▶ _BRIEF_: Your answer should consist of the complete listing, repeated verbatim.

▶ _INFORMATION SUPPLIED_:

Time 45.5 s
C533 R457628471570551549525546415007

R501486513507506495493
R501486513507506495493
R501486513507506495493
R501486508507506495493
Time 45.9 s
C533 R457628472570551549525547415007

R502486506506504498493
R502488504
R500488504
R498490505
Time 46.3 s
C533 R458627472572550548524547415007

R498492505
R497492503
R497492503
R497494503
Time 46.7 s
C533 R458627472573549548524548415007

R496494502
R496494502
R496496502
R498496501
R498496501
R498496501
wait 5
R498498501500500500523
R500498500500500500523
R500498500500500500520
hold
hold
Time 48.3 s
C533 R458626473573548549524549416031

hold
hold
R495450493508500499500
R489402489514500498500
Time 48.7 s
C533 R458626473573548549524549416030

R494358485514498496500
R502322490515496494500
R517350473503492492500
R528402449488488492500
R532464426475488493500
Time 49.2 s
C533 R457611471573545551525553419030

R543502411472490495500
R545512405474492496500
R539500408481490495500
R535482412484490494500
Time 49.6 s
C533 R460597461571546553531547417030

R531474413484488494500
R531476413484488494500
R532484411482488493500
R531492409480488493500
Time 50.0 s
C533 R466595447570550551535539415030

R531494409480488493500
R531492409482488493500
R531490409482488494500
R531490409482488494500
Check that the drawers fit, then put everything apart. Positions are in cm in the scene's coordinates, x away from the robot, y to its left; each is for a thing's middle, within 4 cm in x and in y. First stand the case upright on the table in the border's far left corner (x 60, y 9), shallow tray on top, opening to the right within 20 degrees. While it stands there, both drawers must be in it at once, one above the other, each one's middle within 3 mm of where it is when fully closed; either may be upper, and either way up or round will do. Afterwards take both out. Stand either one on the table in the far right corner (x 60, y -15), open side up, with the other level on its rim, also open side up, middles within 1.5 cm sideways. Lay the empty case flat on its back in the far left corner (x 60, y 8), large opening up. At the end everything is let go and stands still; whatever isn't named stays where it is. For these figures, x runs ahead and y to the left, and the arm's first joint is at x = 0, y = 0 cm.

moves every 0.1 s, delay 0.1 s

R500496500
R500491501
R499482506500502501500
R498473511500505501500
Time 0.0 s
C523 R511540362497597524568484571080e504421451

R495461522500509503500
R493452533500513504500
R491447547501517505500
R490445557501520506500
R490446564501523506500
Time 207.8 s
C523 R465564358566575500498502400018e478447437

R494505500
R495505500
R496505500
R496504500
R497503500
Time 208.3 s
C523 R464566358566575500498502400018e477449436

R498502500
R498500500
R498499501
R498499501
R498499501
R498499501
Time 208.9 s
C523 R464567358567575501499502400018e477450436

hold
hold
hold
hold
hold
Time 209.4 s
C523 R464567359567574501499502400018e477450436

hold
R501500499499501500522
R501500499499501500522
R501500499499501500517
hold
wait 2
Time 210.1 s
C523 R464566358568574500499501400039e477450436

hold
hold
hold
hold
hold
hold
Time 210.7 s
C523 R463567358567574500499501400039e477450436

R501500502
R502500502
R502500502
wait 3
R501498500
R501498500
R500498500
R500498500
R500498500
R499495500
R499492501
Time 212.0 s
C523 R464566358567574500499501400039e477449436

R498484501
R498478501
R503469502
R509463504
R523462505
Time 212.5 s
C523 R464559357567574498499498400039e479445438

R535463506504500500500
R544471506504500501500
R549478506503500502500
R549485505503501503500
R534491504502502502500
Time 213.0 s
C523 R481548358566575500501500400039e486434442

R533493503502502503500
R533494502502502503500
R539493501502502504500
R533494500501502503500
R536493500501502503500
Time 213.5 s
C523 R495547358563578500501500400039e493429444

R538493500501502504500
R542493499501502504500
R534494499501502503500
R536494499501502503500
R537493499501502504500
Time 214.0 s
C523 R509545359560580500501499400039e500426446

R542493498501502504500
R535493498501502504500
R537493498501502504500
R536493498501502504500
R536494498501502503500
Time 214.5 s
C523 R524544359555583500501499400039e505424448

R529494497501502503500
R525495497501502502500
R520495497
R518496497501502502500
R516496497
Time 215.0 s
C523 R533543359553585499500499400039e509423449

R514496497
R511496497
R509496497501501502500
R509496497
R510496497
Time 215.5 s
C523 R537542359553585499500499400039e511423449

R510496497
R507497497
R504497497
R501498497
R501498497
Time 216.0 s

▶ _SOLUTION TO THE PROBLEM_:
Time 45.5 s
C533 R457628471570551549525546415007

R501486513507506495493
R501486513507506495493
R501486513507506495493
R501486508507506495493
Time 45.9 s
C533 R457628472570551549525547415007

R502486506506504498493
R502488504
R500488504
R498490505
Time 46.3 s
C533 R458627472572550548524547415007

R498492505
R497492503
R497492503
R497494503
Time 46.7 s
C533 R458627472573549548524548415007

R496494502
R496494502
R496496502
R498496501
R498496501
R498496501
wait 5
R498498501500500500523
R500498500500500500523
R500498500500500500520
hold
hold
Time 48.3 s
C533 R458626473573548549524549416031

hold
hold
R495450493508500499500
R489402489514500498500
Time 48.7 s
C533 R458626473573548549524549416030

R494358485514498496500
R502322490515496494500
R517350473503492492500
R528402449488488492500
R532464426475488493500
Time 49.2 s
C533 R457611471573545551525553419030

R543502411472490495500
R545512405474492496500
R539500408481490495500
R535482412484490494500
Time 49.6 s
C533 R460597461571546553531547417030

R531474413484488494500
R531476413484488494500
R532484411482488493500
R531492409480488493500
Time 50.0 s
C533 R466595447570550551535539415030

R531494409480488493500
R531492409482488493500
R531490409482488494500
R531490409482488494500
Check that the drawers fit, then put everything apart. Positions are in cm in the scene's coordinates, x away from the robot, y to its left; each is for a thing's middle, within 4 cm in x and in y. First stand the case upright on the table in the border's far left corner (x 60, y 9), shallow tray on top, opening to the right within 20 degrees. While it stands there, both drawers must be in it at once, one above the other, each one's middle within 3 mm of where it is when fully closed; either may be upper, and either way up or round will do. Afterwards take both out. Stand either one on the table in the far right corner (x 60, y -15), open side up, with the other level on its rim, also open side up, middles within 1.5 cm sideways. Lay the empty case flat on its back in the far left corner (x 60, y 8), large opening up. At the end everything is let go and stands still; whatever isn't named stays where it is. For these figures, x runs ahead and y to the left, and the arm's first joint is at x = 0, y = 0 cm.

moves every 0.1 s, delay 0.1 s

R500496500
R500491501
R499482506500502501500
R498473511500505501500
Time 0.0 s
C523 R511540362497597524568484571080e504421451

R495461522500509503500
R493452533500513504500
R491447547501517505500
R490445557501520506500
R490446564501523506500
Time 207.8 s
C523 R465564358566575500498502400018e478447437

R494505500
R495505500
R496505500
R496504500
R497503500
Time 208.3 s
C523 R464566358566575500498502400018e477449436

R498502500
R498500500
R498499501
R498499501
R498499501
R498499501
Time 208.9 s
C523 R464567358567575501499502400018e477450436

hold
hold
hold
hold
hold
Time 209.4 s
C523 R464567359567574501499502400018e477450436

hold
R501500499499501500522
R501500499499501500522
R501500499499501500517
hold
wait 2
Time 210.1 s
C523 R464566358568574500499501400039e477450436

hold
hold
hold
hold
hold
hold
Time 210.7 s
C523 R463567358567574500499501400039e477450436

R501500502
R502500502
R502500502
wait 3
R501498500
R501498500
R500498500
R500498500
R500498500
R499495500
R499492501
Time 212.0 s
C523 R464566358567574500499501400039e477449436

R498484501
R498478501
R503469502
R509463504
R523462505
Time 212.5 s
C523 R464559357567574498499498400039e479445438

R535463506504500500500
R544471506504500501500
R549478506503500502500
R549485505503501503500
R534491504502502502500
Time 213.0 s
C523 R481548358566575500501500400039e486434442

R533493503502502503500
R533494502502502503500
R539493501502502504500
R533494500501502503500
R536493500501502503500
Time 213.5 s
C523 R495547358563578500501500400039e493429444

R538493500501502504500
R542493499501502504500
R534494499501502503500
R536494499501502503500
R537493499501502504500
Time 214.0 s
C523 R509545359560580500501499400039e500426446

R542493498501502504500
R535493498501502504500
R537493498501502504500
R536493498501502504500
R536494498501502503500
Time 214.5 s
C523 R524544359555583500501499400039e505424448

R529494497501502503500
R525495497501502502500
R520495497
R518496497501502502500
R516496497
Time 215.0 s
C523 R533543359553585499500499400039e509423449

R514496497
R511496497
R509496497501501502500
R509496497
R510496497
Time 215.5 s
C523 R537542359553585499500499400039e511423449

R510496497
R507497497
R504497497
R501498497
R501498497
Time 216.0 s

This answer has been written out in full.